A Very-Low Delay High-Performance Speech Vocoder Based on the Encodec Speech Decoder
Konferenz: Speech Communication - 16th ITG Conference
24.09.2025-26.09.2025 in Berlin, Germany
Tagungsband: ITG-Fb. 321: Speech Communication
Seiten: 5Sprache: EnglischTyp: PDF
Autoren:
Shi, Renzheng; Fingscheidt, Tim
Inhalt:
Neural vocoders demonstrated superior synthesized speech quality. However, their sequence-to-sequence synthesis prohibits low-latency conversational applications. Introducing causal convolutions for low-delay synthesis often results in noticeable quality degradation. In our work, we propose a high-performance low-delay vocoder. First, we tailor the decoder of the advanced speech codec Encodec to a speech vocoder conditioned on Mel spectrogram input. Second, we investigate several topological changes to enhance the synthesized speech.

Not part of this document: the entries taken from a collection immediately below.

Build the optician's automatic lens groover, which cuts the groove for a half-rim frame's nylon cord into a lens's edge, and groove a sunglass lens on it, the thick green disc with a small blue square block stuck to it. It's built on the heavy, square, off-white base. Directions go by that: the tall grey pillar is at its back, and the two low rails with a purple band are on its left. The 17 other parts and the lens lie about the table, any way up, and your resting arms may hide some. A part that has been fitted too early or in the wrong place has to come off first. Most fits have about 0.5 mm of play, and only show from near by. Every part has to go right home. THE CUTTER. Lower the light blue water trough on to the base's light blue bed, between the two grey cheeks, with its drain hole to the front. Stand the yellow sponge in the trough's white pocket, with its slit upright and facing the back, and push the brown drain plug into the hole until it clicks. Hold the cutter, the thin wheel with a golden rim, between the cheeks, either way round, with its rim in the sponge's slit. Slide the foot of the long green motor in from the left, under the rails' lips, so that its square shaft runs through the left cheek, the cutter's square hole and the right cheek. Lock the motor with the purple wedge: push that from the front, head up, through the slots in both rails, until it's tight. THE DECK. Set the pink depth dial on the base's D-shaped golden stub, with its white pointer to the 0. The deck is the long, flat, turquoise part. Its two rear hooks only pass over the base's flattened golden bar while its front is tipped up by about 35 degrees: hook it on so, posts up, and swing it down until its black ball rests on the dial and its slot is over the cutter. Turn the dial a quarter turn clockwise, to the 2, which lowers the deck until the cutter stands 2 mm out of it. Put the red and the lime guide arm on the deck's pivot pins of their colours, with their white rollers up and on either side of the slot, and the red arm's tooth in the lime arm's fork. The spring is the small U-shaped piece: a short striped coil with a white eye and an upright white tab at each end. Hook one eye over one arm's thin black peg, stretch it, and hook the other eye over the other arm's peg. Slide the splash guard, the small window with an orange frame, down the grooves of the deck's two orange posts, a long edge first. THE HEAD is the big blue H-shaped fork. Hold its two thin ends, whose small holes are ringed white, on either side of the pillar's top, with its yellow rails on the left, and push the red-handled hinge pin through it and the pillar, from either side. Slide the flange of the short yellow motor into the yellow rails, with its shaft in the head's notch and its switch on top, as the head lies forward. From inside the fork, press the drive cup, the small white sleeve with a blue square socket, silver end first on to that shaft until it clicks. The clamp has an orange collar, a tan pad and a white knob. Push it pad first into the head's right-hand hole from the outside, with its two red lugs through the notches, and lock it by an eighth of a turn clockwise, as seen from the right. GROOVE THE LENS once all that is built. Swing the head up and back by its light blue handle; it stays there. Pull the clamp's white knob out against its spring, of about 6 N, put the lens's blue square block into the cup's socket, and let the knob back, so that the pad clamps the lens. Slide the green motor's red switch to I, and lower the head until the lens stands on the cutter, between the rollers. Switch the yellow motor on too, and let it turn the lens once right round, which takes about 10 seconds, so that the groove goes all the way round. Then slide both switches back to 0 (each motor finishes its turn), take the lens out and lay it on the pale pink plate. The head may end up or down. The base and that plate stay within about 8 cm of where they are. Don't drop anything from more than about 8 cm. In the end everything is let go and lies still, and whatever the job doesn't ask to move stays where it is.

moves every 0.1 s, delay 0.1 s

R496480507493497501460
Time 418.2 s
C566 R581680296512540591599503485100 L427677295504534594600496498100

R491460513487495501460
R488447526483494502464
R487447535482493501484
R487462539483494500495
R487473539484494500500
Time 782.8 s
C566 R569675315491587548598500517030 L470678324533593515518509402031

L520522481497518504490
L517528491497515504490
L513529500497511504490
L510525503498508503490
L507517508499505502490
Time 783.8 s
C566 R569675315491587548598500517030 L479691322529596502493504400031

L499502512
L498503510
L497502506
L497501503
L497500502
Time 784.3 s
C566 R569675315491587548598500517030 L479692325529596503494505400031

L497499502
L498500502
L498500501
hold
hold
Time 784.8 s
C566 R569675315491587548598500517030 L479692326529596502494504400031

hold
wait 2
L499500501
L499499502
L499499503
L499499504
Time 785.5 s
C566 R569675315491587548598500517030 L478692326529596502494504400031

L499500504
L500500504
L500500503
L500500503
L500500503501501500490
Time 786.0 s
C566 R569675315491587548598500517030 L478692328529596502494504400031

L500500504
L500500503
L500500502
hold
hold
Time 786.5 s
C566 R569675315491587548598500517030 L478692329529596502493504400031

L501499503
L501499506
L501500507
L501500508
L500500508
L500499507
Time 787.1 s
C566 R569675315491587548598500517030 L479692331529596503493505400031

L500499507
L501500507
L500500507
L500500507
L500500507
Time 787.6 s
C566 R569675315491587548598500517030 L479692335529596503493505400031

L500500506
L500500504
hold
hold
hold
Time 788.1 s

Third, we leverage the large-scale training procedure from BigVGAN. In a speaker-independent wideband speech setup, our proposed lowdelay vocoder achieves a subjective MOS score (by ITU-T P.808) of 4.05, excelling all investigated baselines in all quality metrics, while being computationally efficient and offering an only 20 ms algorithmic delay instead of sequence-to-sequence processing. Accordingly, our vocoder marks a new state of the art in its class.